On Mon, Jun 6, 2022 at 2:12 AM Stefan Monnier <monnier@iro.umontreal.ca> wrote:

Trampolines are needed for any native-compiled function which
gets redefined.  We could try to build them eagerly when the
native-compiled function is compiled, and there could be various other
ways to handle this.  There's room for improvement here, but the current
system works well enough for a first version.

Yes, I agree.  As I wrote in the initial email, my questions are primarily 
curiosity about how the new capability can be further exploited.  When I'm not 
loading the build down with a ridiculous number of packages, it performs very well.
 
> True, but it does lead to a little more disappointment when that 2.5-5x
> speedup is dominated by the load-path length while starting up.

I don't know where you got that 2.5-5x expectation, but native
compilation will often result in "no speed up at all".

That's a good question - it was one of the articles I read when I first learned 
about this new capability.  It was in the context of overall emacs performance 
with the feature enabled, rather than any particular piece of code.
  
> Sorry, no.  I meant I'm curious if having them in the user's cache versus
> the system ELN cache would make any difference in start-up time, ignoring
> the initial async native compilation.  In particular whether the checksum
> calculation is bypassed in one case but not the other (by keeping a
> permanent mapping from the system load-path to the system cache, say).

No, I don't think it should make any difference in this respect.

> I'm guessing the native compiled code is making the GC's performance a more
> noticeable chunk of overhead.

Indeed, the GC is the same and the native compiler does not make many
efforts to reduce memory allocations, so fraction of time spent in GC
tends to increase.

> I'd really love to see something like Chromium's concurrent gc
> integrated into Emacs.

Our GC is in serious need of improvement, yes.  Bolting some existing GC
onto Emacs won't be easy, tho.

Chromium came to mind primarily because I've been tracking V8's refactoring 
of the "Oilpan" gc for use as a stand-alone collector for other projects I'm interested in.
Though I believe V8 uses a type-tagging system treated specially by the collector separately
from the C++ classes managed by the stand-alone collector.  That's the piece I think would
be adapted for lisp GC, with the added benefit of offering integrated GC for types using the
cppgc interface for additional modules.

I did see a thread in the archives of emacs-devel that someone hacked spider monkey's
collector a few years ago (2017 I believe) into emacs as a proof of concept. My very cursory
inspection of the memory allocation bits of the emacs core give me the impression the abstraction
boundaries set by the simple interface are not rampantly violated.  I would hope that at this
point adapting the V8 (or similar) collector would be more straightforward than that effort was.

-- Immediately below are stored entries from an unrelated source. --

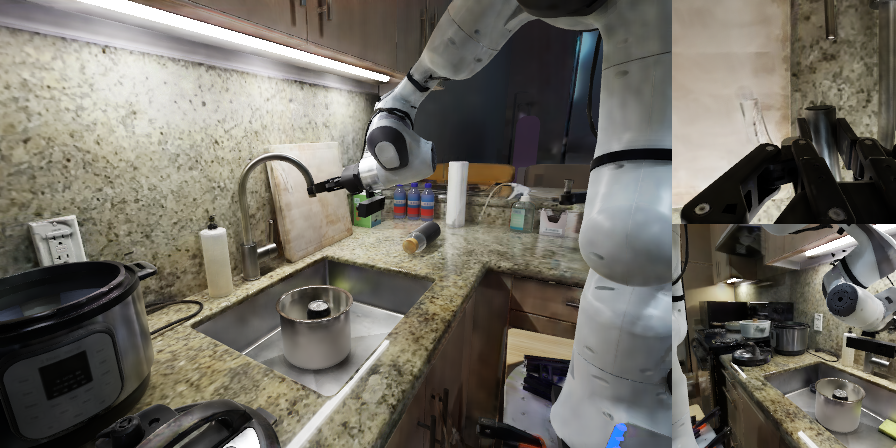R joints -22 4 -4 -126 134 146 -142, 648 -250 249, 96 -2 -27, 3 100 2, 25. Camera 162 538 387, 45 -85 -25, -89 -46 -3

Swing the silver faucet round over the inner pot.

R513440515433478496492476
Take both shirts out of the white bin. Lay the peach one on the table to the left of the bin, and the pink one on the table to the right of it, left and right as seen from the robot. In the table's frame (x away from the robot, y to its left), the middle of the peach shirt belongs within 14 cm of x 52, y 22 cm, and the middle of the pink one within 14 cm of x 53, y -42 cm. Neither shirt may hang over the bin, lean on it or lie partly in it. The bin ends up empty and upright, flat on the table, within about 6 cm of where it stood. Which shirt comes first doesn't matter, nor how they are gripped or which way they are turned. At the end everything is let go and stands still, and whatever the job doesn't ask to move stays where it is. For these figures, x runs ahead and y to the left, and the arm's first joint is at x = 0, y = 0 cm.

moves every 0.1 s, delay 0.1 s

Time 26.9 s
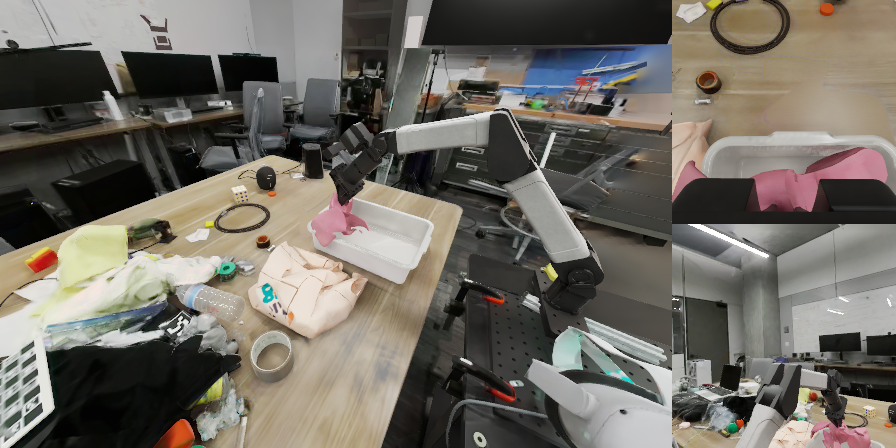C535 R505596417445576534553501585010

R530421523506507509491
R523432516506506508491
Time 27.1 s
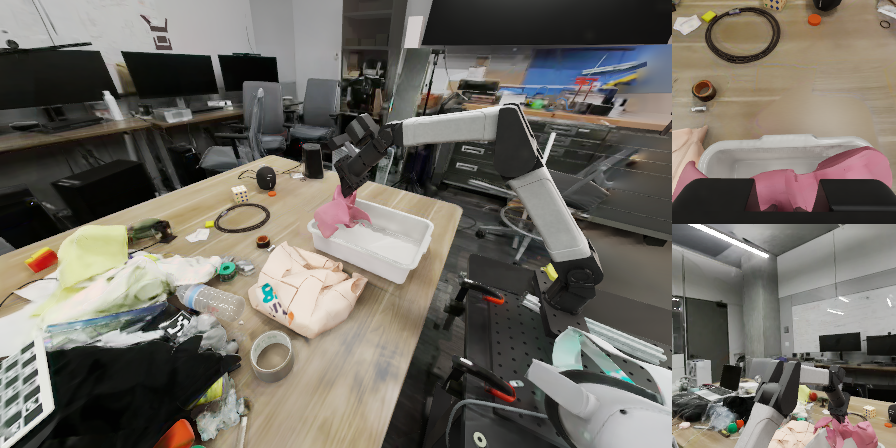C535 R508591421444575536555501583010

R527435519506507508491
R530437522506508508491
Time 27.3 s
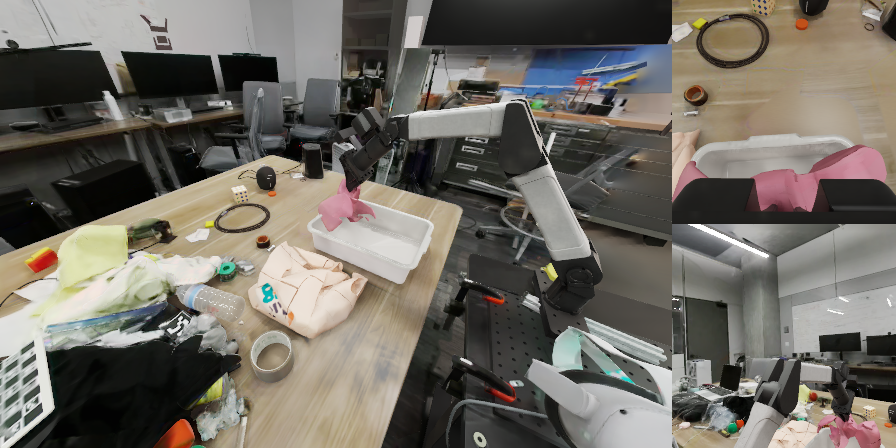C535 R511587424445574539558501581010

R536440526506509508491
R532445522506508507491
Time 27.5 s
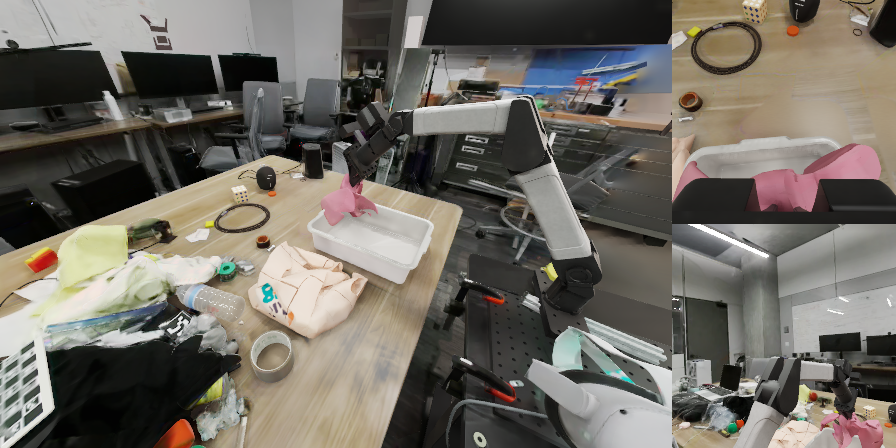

I'm also not sure whether code derived from V8 would be eligible for incorporation into emacs directly, given
the legal requirements for explicit copyright assignment.  Maybe the best bet would be to define a 
rigorous interface and allow alternative GC implementations to be plugged in.  That would make it easier
to experiment with alternative garbage collectors more generally,  which would probably be a general positive
if you were looking to improve that part of the system in general while maintaining the current safe implementation.